Mozambique bishop prays for peace

An African bishop from one of the world’s poorest but most beautiful countries has called on Christians to pray for the continent’s newest member, South Sudan, which achieved independence last weekend after decades of war and the loss of well over 1.5 million lives.

Bishop Dinis sharing the peace and hoping for calm in South Sudan
Bishop Dinis sharing the peace and hoping for calm in South Sudan

Speaking at a Eucharist held at the church of St John Divine in south London on 9 July, Dinis Sengulane, Bishop of Lebombo (Southern Mozambique) told a congregation composed of members of the 105-year old Mozambique Angola Association (MANNA): "Africa’s youngest country faces many problems and has gained independence at a time when the gap between the rich and the poor world’s is growing rather than decreasing. Above all, let us pray for peace in that country"

The largely Christian south’s independence (9 July) hopefully ends decades of conflict the mainly Muslim north in which an estimated 1.5 million people were killed.

Fears of a new war resurfaced after recent fighting in two border areas, Abyei and South Kordofan, where some 170,000 people have been forced from their homes. Separate deals – and the withdrawal of rival forces from the border – have calmed tensions. But the two sides must still decide on issues such as drawing up the new border and how to divide Sudan's debts and oil wealth.

In an interview Bishop Dinis (65) said that the independence of South Sudan reminded him of the day – 36 years ago this November- when his own country received its freedom after a decade of guerrilla war against Portugal.

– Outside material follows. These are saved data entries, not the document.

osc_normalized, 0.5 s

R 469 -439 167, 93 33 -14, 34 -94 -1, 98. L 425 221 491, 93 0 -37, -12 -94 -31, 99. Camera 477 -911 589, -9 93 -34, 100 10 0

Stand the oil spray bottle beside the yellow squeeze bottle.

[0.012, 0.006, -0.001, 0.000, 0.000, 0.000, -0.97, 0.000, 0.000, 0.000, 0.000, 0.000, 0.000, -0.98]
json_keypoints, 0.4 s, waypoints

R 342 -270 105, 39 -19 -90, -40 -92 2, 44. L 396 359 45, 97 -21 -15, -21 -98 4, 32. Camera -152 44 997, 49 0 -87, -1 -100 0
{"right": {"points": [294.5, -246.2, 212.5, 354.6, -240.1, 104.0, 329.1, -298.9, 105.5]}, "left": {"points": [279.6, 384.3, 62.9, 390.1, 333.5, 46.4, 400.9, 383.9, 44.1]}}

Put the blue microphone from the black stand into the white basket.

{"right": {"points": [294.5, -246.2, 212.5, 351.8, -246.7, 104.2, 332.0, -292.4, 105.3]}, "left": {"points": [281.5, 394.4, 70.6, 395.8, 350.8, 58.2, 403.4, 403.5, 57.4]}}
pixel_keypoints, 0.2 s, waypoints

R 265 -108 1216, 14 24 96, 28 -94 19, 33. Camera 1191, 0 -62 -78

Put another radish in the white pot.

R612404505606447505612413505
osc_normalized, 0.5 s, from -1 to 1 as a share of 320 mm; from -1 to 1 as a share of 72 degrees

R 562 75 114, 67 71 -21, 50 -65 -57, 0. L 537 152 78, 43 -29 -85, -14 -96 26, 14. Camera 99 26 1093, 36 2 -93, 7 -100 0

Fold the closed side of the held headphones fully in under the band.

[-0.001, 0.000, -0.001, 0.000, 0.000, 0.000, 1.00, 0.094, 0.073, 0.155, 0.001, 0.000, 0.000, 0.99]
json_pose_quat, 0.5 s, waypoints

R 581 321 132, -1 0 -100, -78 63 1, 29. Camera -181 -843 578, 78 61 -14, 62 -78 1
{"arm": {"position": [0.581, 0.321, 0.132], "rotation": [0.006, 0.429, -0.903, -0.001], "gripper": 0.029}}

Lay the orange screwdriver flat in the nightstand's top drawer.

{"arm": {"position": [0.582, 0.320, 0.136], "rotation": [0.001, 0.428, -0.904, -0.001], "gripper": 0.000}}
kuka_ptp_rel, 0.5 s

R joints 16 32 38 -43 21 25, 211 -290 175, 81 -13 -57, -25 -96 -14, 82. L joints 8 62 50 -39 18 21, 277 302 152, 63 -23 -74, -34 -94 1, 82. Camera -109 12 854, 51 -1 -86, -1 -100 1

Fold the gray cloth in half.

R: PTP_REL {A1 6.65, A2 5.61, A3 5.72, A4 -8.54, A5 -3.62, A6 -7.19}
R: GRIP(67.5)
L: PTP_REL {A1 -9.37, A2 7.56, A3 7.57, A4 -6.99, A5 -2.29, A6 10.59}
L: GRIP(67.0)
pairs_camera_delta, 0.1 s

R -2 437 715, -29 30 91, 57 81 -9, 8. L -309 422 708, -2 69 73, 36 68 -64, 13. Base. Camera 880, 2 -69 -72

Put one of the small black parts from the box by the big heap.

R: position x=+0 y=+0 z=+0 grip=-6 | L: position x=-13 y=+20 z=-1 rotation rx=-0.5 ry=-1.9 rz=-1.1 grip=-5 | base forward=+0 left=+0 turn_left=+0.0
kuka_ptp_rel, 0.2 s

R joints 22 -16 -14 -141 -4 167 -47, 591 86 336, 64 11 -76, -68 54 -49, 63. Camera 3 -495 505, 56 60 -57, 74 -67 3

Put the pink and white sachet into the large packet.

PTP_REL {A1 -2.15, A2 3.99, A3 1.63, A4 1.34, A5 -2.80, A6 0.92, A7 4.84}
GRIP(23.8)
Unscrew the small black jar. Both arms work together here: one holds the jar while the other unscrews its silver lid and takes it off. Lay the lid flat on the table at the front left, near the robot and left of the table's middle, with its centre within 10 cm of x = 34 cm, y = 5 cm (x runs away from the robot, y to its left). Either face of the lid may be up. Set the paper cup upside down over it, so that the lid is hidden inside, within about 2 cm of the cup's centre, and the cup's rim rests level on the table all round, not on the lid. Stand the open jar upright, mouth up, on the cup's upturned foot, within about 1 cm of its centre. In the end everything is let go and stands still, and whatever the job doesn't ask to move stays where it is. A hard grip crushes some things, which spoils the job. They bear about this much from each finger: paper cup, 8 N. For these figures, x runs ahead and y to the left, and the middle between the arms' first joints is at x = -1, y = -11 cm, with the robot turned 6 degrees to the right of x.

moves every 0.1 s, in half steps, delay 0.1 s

After Independence in November 1975, Mozambique was ruled by the quasi-Marxist guerrilla movement Frelimo (Frente de Libertaco de Mocambique). Many hospitals and schools were taken over, churches were closed and it was forbidden to hold services in the open air.

It was also forbidden for the sacraments to be administered to anyone under the age of 18.

But soon after independence, another war started – this time between FRELIMO and the South African –backed RENAMO (Resistencia Nacional Moccambicana).

Said Bishop Dinis- “Thanks to God, the Anglican Church played a key role in ending that war and bringing peace to our country.”

This courageous man’s early days as a priest in a Marxist state were fraught with danger.

Born in 1946, he served compulsorily in the Portuguese Army until he was 24. Because he was an outstanding soldier and dedicated Christian, he was sent to England to train for the ministry. He returned home and was ordained when he was 28 and elected diocesan bishop when he was just 31.

Those were days when anti-Christian feeling among many of Mozambique’s Moscow and Peking educated new rulers was explosive.

To curb the former excesses of the Roman Catholic Church (which had such a close relationship with the Portuguese authorities) Frelimo introduced a series of restrictions which saw some churches turned into clinics, schoolrooms – sometimes stables for horses used by the army.

When he visited New York with Desmond Tutu in the 1980s, a crowd of American conservative Christians yelled at Bishop Dinis and accused him of being a sell-out for working in a Marxist country. "f you were a Christian you would get out of that Marxist country!" they cried out.

But by staying on and remaining true to the church’s mission, Bishop Dinis won huge respect from the government which went on to modify its Marxist policies, abandoning draconian collective state farms and the one party Marxist-Leninist state in favour of multi-party democracy and elections in 1992.

Bishop Dinis was awarded an All Africa Council of Churches Peace Prize for helping to negotiate peace and reconciliation between Frelimo and Renamo

He is now a leading campaigner against the spread of malaria which claims around a million lives a year, 90 percent of them in Africa.

Before he died two years ago, Canon John Paul, a retired Anglican missionary and author of a book about Anglican life in pre-independence Mozambique "Memoirs of a Revolution" (Penguin, 1975) told me- "After Independence, the government was so hostile to the Catholic and Anglican Churches. Now they are supporting us fully. Isn’t that wonderful?"

Bishop Denis, like millions of Christians around the world, is praying that the peace that eventually came to strife-torn Mozambique will quickly descend upon Africa’s youngest state, oil-rich South Sudan.